ExtractFromIMGT extracts specified fields from an IMGT or IgBLASTPlus tab-separated file. Results are provided in FASTA format. Multiple fields can be concatenated, for example CDR1-IMGT+FR2-IMGT+CDR2-IMGT. Options allow the output to be limited to complete fields, and to a specific V-germline or allele.
python ExtractFromIMGT.py [-h] [-g V-GERMLINE] [-d D-GERMLINE] [-j J-GERMLINE] [-p] [-u] [-s] [-t CHAINTYPE]
[-c] [--fr1_lim FR1_LIM] [--fr4_lim FR4_LIM] [-v]

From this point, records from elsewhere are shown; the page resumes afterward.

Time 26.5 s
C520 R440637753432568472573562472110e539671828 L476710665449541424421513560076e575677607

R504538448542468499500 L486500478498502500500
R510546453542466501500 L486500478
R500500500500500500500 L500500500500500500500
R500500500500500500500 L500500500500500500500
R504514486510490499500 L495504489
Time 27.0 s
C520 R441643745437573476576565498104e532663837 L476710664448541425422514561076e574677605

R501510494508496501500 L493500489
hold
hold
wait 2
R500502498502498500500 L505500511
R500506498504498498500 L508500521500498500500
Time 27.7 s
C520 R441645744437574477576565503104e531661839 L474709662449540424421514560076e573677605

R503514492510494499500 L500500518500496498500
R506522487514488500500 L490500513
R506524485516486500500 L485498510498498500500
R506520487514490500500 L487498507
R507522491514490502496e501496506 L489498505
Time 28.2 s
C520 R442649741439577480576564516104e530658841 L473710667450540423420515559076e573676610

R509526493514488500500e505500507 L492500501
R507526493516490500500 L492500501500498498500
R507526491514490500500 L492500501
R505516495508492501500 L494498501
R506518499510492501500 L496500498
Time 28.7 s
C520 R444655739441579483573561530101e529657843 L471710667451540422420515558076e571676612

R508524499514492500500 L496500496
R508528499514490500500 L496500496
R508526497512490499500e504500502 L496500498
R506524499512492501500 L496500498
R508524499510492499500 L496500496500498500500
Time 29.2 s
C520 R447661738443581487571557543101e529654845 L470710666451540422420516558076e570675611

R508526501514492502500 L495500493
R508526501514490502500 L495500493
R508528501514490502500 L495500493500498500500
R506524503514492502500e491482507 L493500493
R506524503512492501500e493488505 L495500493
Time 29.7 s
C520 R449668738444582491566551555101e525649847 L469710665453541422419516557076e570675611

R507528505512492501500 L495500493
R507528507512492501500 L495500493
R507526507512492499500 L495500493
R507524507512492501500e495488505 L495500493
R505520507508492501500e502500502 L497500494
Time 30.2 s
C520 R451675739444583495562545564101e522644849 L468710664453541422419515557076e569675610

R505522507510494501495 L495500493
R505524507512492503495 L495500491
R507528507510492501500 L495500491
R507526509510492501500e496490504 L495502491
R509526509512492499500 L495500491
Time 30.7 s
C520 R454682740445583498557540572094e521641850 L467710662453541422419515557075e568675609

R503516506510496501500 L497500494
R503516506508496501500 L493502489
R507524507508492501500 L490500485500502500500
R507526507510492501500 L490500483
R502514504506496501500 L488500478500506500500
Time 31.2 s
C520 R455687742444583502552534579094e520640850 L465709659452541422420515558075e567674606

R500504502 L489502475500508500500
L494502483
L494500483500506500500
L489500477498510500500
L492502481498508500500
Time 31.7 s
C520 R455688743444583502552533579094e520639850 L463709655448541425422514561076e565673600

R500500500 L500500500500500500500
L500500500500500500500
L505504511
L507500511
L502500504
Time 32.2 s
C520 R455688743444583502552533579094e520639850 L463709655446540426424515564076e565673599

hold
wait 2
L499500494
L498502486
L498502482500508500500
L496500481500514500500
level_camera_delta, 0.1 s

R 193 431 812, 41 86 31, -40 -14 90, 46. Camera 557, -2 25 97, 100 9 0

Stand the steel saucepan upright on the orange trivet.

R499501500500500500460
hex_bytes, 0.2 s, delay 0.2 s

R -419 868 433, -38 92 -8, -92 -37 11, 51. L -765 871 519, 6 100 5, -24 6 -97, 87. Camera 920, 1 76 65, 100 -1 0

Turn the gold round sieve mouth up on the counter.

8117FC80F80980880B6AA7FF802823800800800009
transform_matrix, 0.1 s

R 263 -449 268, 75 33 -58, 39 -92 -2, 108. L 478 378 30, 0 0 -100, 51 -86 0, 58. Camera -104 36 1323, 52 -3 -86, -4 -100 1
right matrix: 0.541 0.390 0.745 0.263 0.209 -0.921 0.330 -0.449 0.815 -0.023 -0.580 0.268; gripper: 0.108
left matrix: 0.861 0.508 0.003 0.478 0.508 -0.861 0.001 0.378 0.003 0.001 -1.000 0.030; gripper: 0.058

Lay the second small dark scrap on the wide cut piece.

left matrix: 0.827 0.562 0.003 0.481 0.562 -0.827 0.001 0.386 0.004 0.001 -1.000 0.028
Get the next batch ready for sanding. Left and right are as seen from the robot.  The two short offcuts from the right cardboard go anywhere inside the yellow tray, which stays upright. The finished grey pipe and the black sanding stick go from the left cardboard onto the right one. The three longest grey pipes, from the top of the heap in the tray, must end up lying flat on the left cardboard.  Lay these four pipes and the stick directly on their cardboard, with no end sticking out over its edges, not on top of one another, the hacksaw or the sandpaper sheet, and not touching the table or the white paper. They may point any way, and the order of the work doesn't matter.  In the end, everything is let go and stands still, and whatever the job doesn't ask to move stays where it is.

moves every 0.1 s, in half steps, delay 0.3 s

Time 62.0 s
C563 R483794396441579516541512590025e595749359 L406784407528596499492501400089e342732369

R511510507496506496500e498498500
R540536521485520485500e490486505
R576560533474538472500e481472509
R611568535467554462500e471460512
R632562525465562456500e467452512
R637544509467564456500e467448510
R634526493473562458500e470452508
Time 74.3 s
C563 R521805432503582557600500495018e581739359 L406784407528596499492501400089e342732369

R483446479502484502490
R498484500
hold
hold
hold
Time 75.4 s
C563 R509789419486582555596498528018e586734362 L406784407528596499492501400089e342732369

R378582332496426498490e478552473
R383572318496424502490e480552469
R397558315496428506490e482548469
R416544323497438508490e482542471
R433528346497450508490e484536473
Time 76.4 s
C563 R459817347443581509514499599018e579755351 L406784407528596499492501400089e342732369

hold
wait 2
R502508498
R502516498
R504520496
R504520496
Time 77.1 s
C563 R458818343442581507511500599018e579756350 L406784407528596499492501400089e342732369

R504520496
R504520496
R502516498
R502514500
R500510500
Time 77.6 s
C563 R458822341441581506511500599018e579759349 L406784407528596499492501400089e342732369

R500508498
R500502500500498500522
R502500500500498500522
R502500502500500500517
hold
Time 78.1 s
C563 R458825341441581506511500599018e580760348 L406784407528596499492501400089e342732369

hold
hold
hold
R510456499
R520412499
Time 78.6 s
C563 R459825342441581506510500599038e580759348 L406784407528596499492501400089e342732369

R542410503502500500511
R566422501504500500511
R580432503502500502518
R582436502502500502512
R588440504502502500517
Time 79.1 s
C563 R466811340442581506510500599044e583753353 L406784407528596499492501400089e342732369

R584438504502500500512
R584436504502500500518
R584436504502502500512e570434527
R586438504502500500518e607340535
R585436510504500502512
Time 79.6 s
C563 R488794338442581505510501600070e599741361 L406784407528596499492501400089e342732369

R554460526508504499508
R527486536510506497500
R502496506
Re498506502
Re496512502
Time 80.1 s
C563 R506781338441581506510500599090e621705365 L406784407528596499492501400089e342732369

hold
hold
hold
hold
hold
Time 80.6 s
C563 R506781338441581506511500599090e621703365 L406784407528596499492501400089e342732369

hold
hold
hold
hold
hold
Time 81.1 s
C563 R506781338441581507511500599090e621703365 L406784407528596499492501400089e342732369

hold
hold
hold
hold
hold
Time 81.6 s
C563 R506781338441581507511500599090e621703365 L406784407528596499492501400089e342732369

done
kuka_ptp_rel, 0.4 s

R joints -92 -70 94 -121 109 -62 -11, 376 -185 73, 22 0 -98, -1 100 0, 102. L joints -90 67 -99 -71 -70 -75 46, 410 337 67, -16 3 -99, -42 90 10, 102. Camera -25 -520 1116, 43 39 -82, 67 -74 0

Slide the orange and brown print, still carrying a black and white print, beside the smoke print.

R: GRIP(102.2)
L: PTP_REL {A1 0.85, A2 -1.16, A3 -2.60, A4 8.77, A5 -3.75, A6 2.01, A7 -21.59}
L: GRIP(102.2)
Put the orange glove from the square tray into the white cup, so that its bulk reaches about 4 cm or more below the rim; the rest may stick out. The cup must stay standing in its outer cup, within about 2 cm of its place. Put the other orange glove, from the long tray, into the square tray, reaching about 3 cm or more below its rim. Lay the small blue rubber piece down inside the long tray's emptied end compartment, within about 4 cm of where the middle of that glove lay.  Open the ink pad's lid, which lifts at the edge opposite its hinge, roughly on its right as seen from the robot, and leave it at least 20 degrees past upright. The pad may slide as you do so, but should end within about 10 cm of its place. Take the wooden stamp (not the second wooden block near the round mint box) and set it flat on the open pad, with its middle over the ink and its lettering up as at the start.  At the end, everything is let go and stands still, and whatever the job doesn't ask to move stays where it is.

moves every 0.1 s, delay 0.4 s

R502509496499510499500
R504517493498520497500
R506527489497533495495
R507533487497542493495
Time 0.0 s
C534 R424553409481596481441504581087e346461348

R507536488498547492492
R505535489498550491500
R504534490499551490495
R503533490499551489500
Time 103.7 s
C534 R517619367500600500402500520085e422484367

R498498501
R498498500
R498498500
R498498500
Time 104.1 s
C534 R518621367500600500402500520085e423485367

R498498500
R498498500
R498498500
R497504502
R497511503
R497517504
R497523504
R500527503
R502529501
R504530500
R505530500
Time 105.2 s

analysis_file required_fields outfile
Argument | Meaning |
---|---|
analysis_file |
The tab-separated input file produced by IMGT or IgBLASTPlus. The file may include either nucleotide or AA sequences. In the case of IMGT/HighV-Quest, the file should be the gapped or ungapped nt-sequences or AA-sequences file. In the case of IMGT/V-Quest, the corresponding tabs of the Excel file can be saved as tab-separated variable files. |
required_fields |
Column headers of fields to include in the output, in order, separated by + (e.g. CDR1-IMGT+FR2-IMGT) |
outfile |
Pathname of the output file. |
[-g GERMLINE] |
Only records matched against the specified V-germline will be included. If the analysis file lists several possible V-germlines for a sequence, the record will be included if any of them match. The specified match can be a substring, for example HV1S45* will match IGHV1S45*01, IGHV1S45*02 , etc. |
[-d GERMLINE] |
Only records matched against the specified D-germline will be included. If the analysis file lists several possible V-germlines for a sequence, the record will be included if any of them match. The specified match can be a substring, for example HV1S45* will match IGHV1S45*01, IGHV1S45*02 , etc. |
[-j GERMLINE] |
Only records matched against the specified J-germline will be included. If the analysis file lists several possible V-germlines for a sequence, the record will be included if any of them match. The specified match can be a substring, for example HV1S45* will match IGHV1S45*01, IGHV1S45*02 , etc. |
[-p] |
Restrict the output to sequences that are classed productive in the Functionality column |
[-u] |
Exclude extracts that include an unknown (N) nucleotide (applicable to nucleotide sequence files only) |
[-s] |
Exclude extracts that include stop codons (applicable to amino acid sequence files only) |
[-t CHAINTYPE] |
Only include sequences from the specified Chain Type (this is applicable to IgBLASTPlus files only, as IMGT files are always restricted to a specific Chain Type. |
[-c] |
Only include records with fields that are complete. This is achieved by checking that neighbouring fields are nonblank: for example if CDR2-IMGT is required, records will only be included if FR1-IMGT and FR2-IMGT are nonblank. |
[--fr1_lim FR1_LIM] |
Only include records if they contain at least FR1_LIM nucleotides or residues in FR1-IMGT, and truncate the included FR1-IMGT field to that length if it is specified as a required field. This provides a means to trim sequences at the 5' end while restricting output to sequences that are complete at the 5' end. |
[--fr4_lim FR4_LIM] |
Only include records if they contain at least FR4_LIM nucleotides or residues in FR4-IMGT, and truncate the FR4-IMGT field to that length if it is specified as a required field. This provides a means to trim sequences at the 5' end while restricting output to sequences that are complete at the 5' end. This is only applicable to IgBLASTPlus output, as IMGT analysis does not include FR4-IMGT. |
[-v] |
Provide diagnostic output. |
[-h] |
Provide a help message and exit |
outfile
will be a FASTA file containing the required extracted sequences.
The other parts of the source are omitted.